Vercel is warning developers that AI endpoints exposed to the public internet are a lucrative target for attackers seeking to steal paid model usage at scale. In a new write-up on protecting against token theft, the company argues that traditional web defenses such as IP rate limits and account logins are not enough to stop what it calls inference theft.

The core problem, according to Vercel, is the economics of AI requests. A single AI prompt can cost far more than an ordinary web call, which makes stolen inference attractive to attackers and expensive for the companies footing the bill. Once an endpoint is exposed, Vercel says abuse can quickly run into tens of thousands of dollars in charges.
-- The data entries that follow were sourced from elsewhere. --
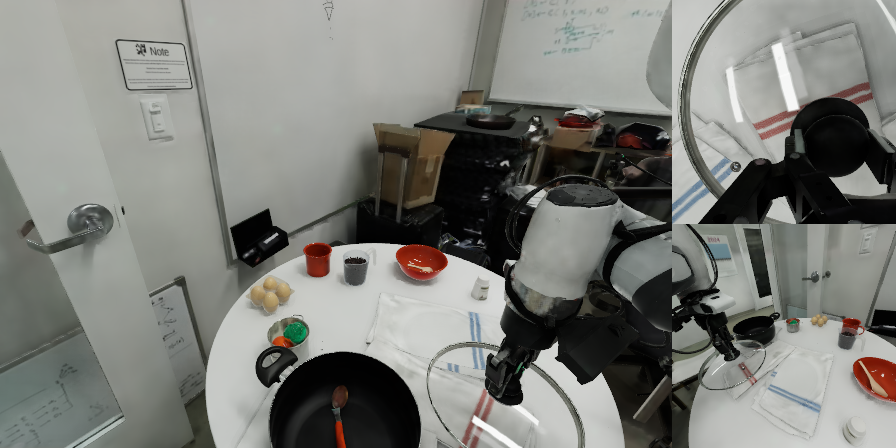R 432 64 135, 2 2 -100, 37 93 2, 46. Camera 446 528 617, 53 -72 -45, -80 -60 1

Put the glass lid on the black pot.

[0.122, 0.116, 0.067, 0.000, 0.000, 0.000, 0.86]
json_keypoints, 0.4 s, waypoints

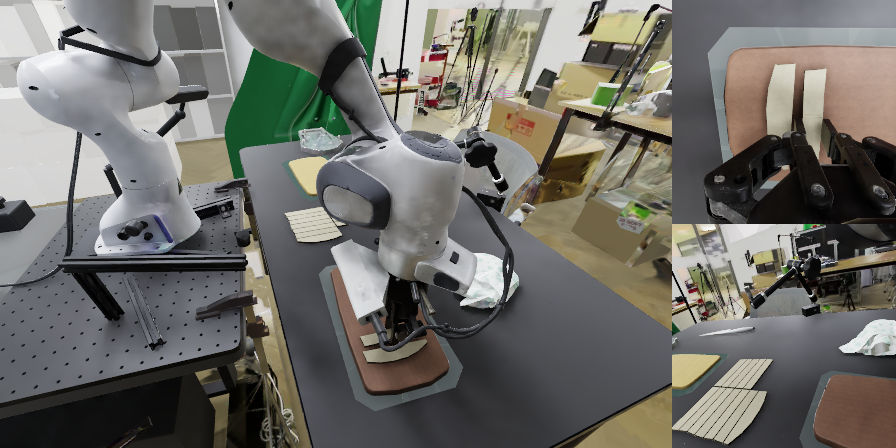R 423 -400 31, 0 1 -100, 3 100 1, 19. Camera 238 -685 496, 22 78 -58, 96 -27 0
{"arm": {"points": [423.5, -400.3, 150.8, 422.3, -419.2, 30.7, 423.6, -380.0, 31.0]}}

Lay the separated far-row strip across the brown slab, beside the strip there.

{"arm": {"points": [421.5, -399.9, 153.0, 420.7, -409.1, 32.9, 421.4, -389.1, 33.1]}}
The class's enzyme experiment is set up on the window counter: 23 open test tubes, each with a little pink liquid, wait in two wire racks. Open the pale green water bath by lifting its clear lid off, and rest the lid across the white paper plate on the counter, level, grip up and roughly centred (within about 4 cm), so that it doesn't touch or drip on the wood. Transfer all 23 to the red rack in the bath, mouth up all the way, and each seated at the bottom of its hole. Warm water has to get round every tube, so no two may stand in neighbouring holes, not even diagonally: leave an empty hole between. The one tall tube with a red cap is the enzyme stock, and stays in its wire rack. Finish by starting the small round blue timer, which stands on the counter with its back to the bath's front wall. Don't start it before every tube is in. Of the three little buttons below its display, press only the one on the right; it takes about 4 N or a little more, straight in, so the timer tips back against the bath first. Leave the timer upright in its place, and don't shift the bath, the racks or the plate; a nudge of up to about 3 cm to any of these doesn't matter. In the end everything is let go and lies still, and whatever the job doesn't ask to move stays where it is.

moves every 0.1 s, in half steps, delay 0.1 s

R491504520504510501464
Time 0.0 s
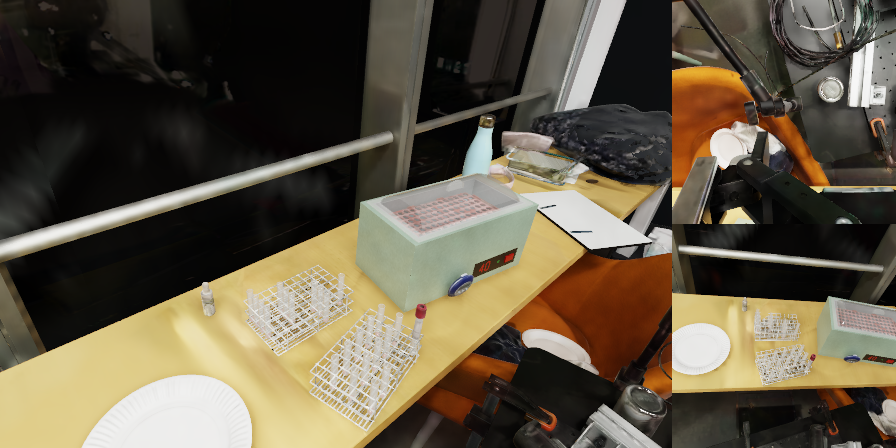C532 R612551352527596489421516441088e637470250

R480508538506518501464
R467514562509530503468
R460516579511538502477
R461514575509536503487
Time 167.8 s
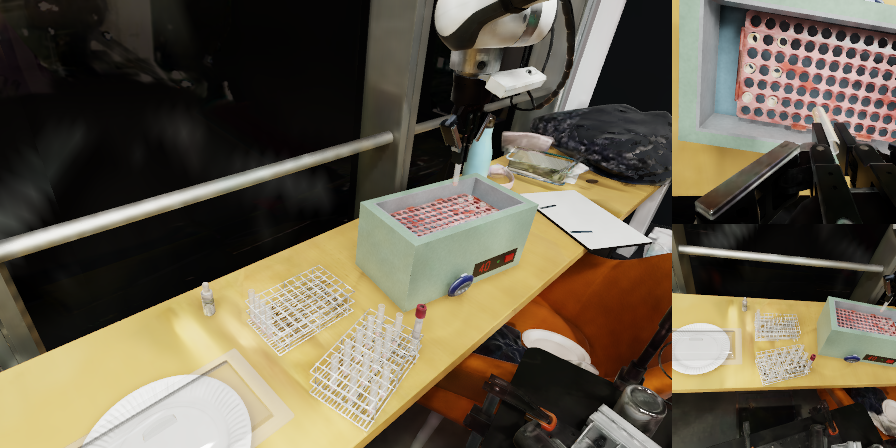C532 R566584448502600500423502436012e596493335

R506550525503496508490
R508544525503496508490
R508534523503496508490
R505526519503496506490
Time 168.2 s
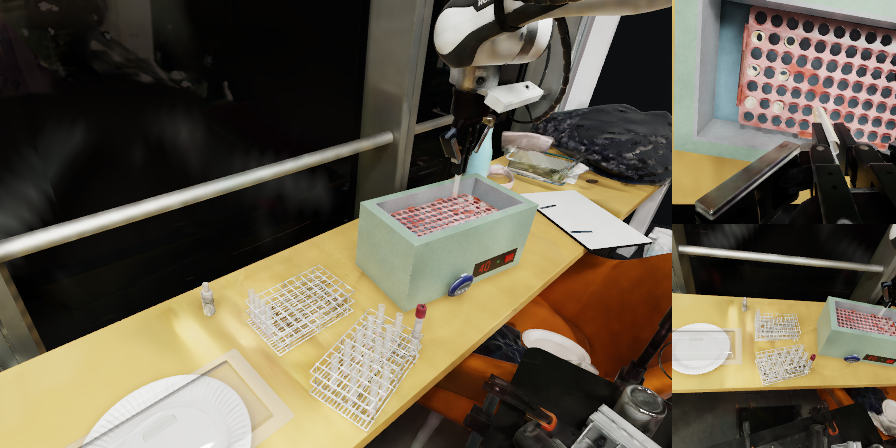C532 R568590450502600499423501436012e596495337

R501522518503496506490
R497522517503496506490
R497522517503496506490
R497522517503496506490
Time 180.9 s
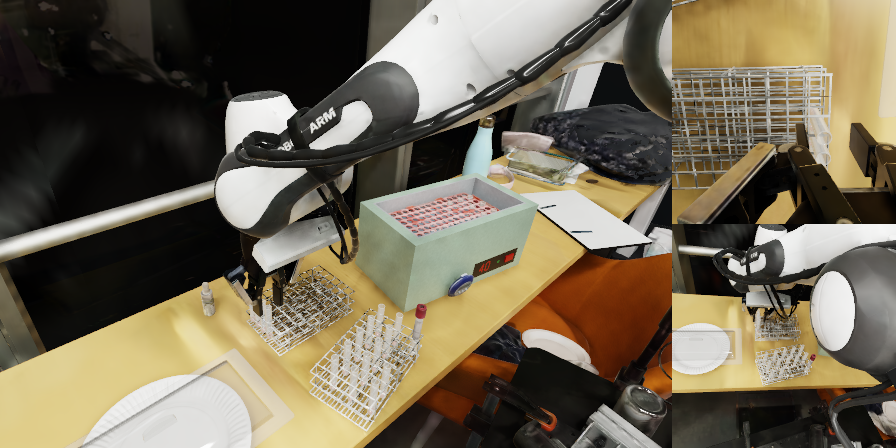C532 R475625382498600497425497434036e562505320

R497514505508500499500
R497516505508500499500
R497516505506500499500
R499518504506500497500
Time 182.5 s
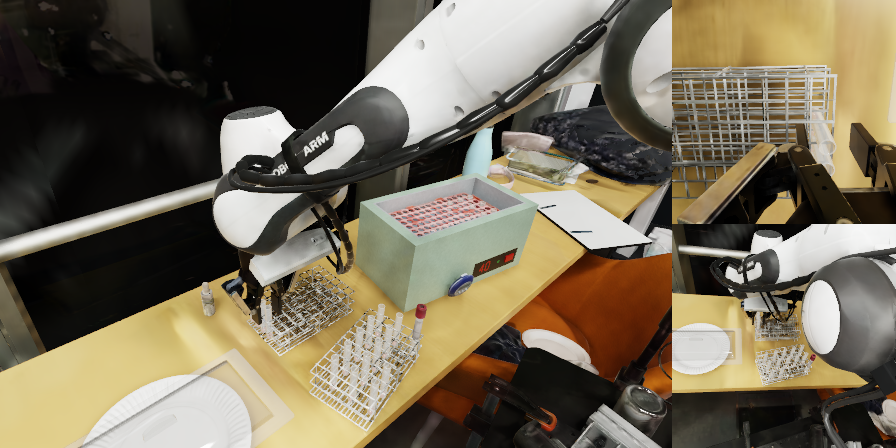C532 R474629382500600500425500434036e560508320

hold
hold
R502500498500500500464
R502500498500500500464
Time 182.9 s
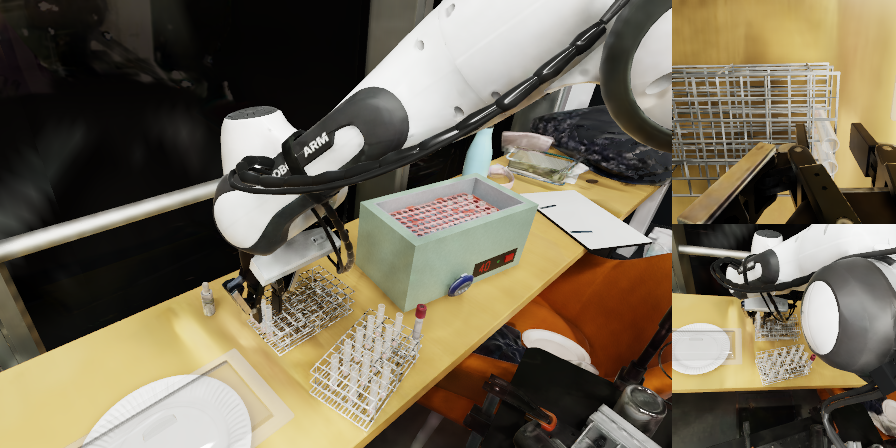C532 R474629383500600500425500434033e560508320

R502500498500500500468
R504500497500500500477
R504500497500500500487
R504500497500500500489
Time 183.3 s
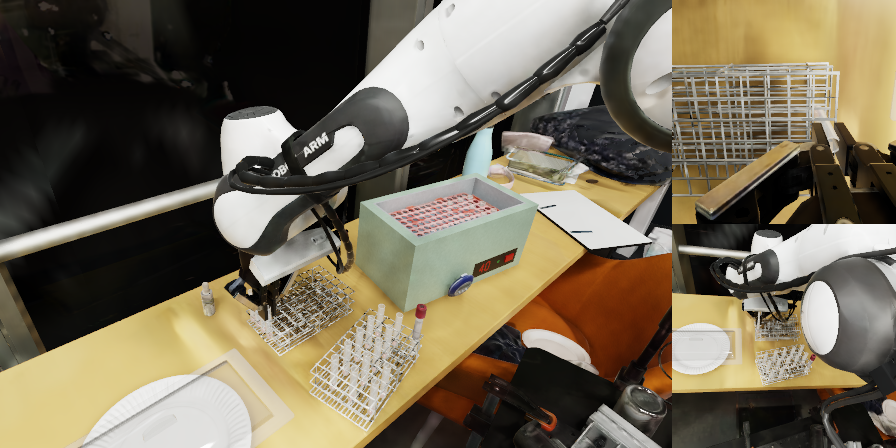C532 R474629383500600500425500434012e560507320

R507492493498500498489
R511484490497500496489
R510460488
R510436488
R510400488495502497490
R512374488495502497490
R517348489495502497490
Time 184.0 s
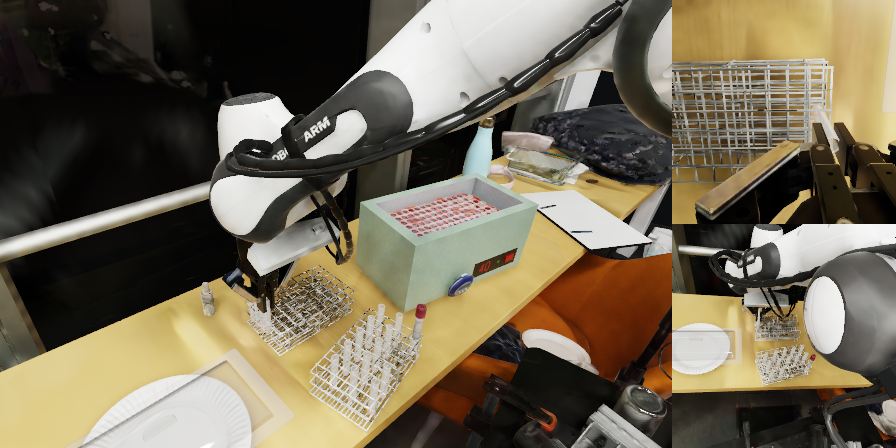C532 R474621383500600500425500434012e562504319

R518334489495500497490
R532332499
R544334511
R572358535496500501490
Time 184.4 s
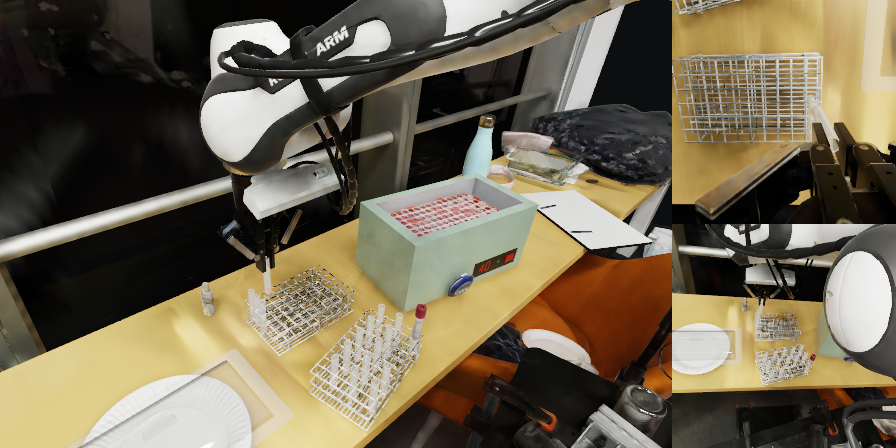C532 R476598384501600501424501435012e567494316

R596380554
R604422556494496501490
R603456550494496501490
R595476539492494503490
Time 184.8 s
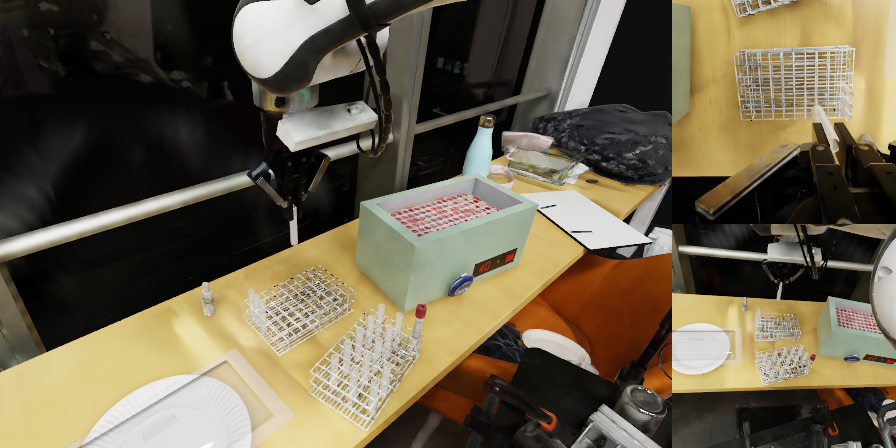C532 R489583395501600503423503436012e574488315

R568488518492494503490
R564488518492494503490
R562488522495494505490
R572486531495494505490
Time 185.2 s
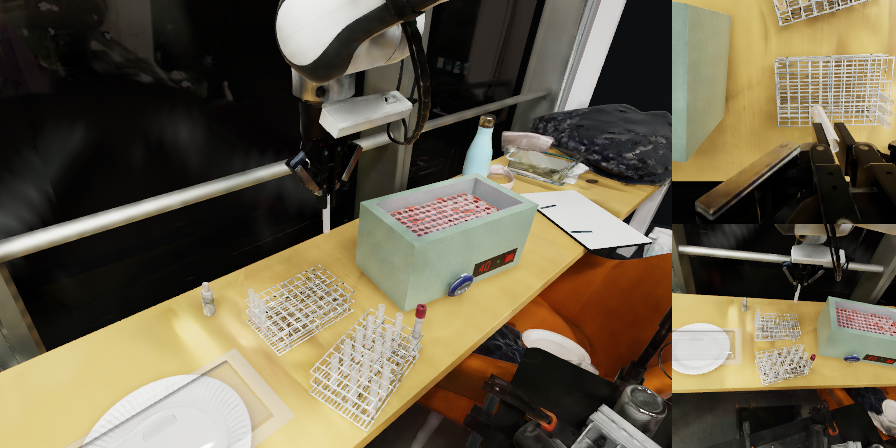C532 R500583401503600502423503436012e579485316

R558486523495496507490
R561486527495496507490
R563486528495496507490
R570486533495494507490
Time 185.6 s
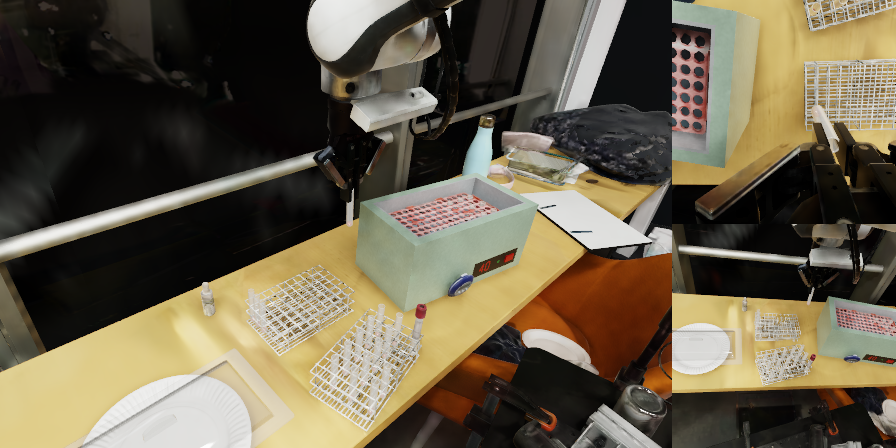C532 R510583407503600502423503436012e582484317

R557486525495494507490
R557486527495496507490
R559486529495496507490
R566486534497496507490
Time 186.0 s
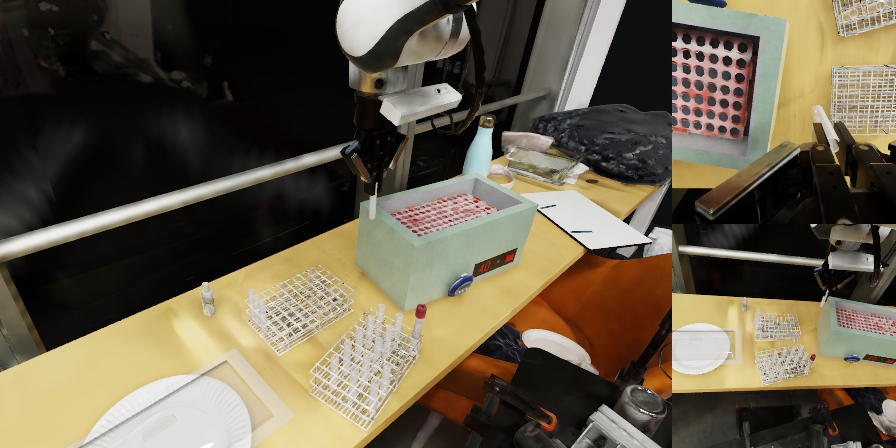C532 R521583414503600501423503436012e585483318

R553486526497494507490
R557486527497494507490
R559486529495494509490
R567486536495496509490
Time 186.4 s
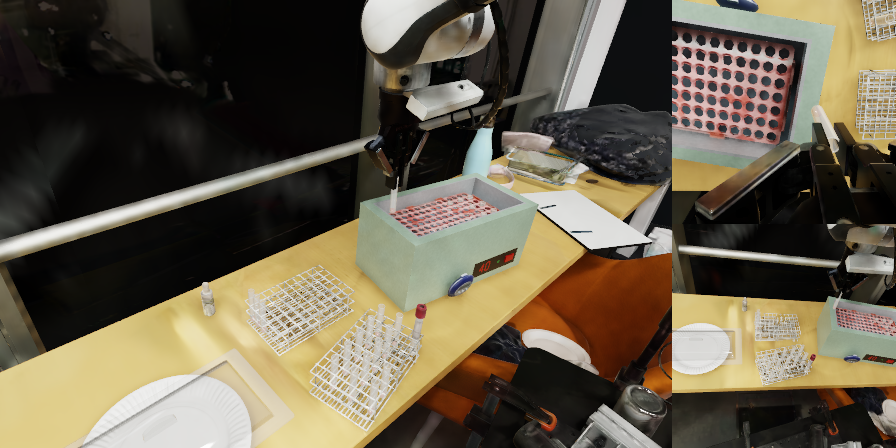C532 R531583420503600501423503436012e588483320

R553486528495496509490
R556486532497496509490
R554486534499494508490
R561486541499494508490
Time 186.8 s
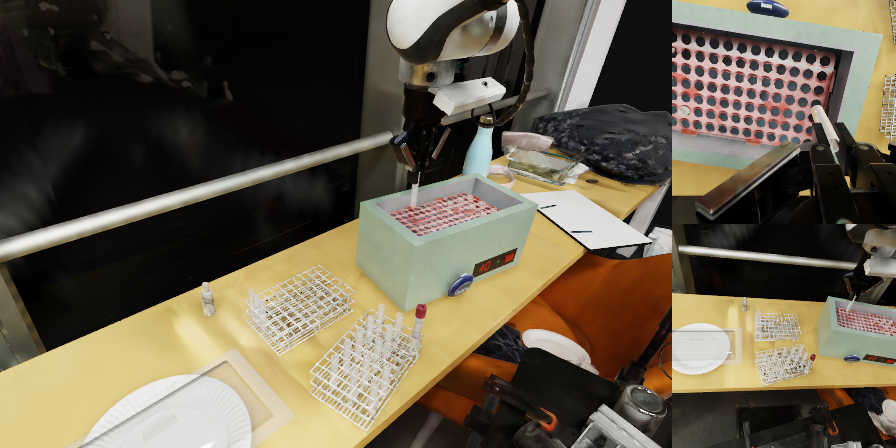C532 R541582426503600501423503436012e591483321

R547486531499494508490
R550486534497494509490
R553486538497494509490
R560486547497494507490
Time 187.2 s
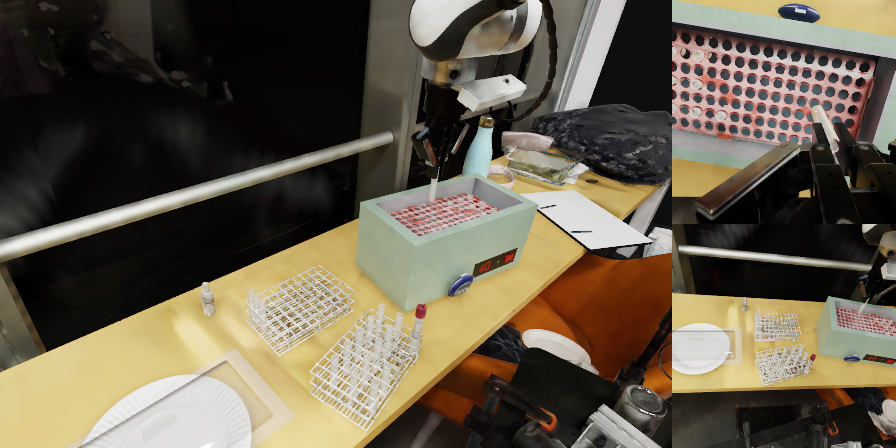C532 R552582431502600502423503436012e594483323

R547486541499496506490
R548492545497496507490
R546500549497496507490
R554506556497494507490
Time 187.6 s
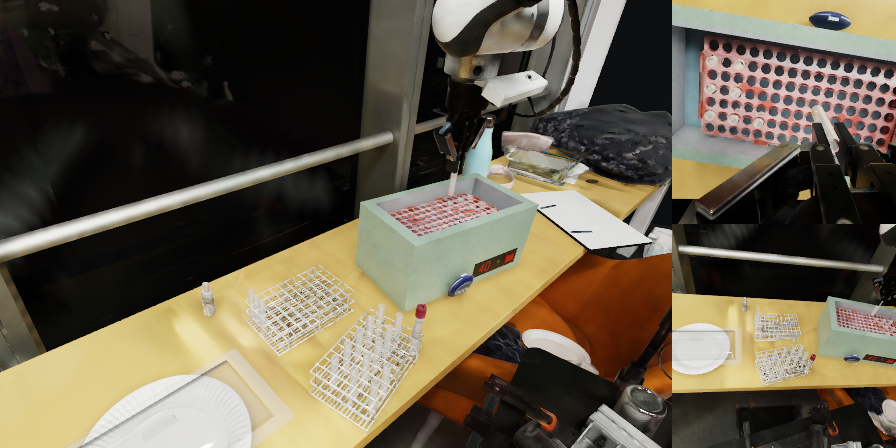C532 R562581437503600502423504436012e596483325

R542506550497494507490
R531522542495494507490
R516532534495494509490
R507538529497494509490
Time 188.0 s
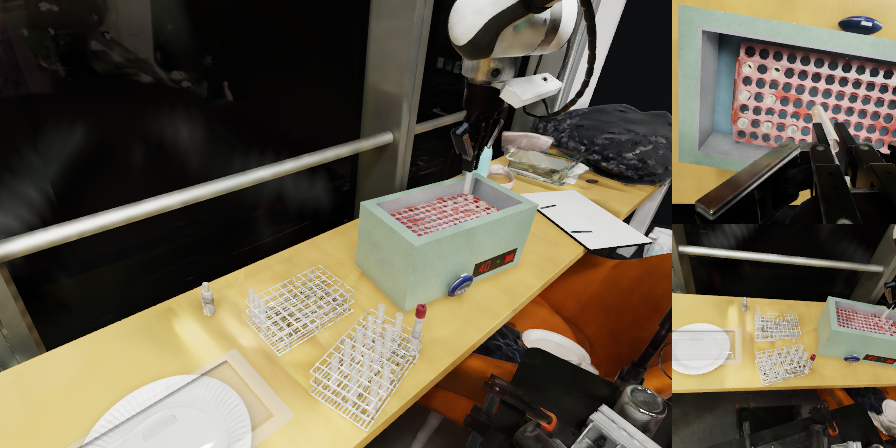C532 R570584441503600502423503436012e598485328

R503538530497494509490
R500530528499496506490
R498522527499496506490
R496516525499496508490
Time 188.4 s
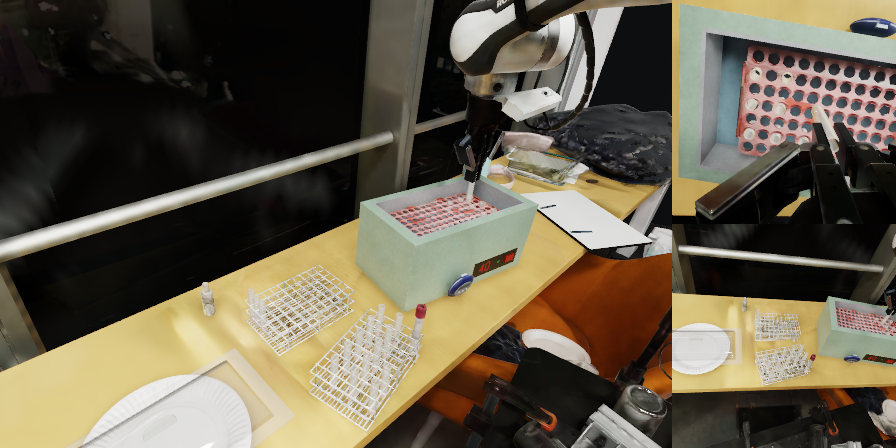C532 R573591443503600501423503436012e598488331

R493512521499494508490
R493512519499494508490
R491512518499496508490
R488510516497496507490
Why standard defenses fall short

Vercel defines inference theft as the unauthorized use of someone else’s paid AI compute, either for free consumption or for resale. It says the attack has evolved beyond simple rate-limit abuse into a business model, where stolen calls are wrapped in compatible adapters and sold to downstream users at a discount.

The company says endpoints that allow meaningful control over a model prompt are especially vulnerable. AI playgrounds are described as the highest-risk format because they give callers broad control over model selection and parameters. Support bots and documentation assistants are somewhat less exposed, but Vercel says attackers can still manipulate them cheaply enough to make resale worthwhile.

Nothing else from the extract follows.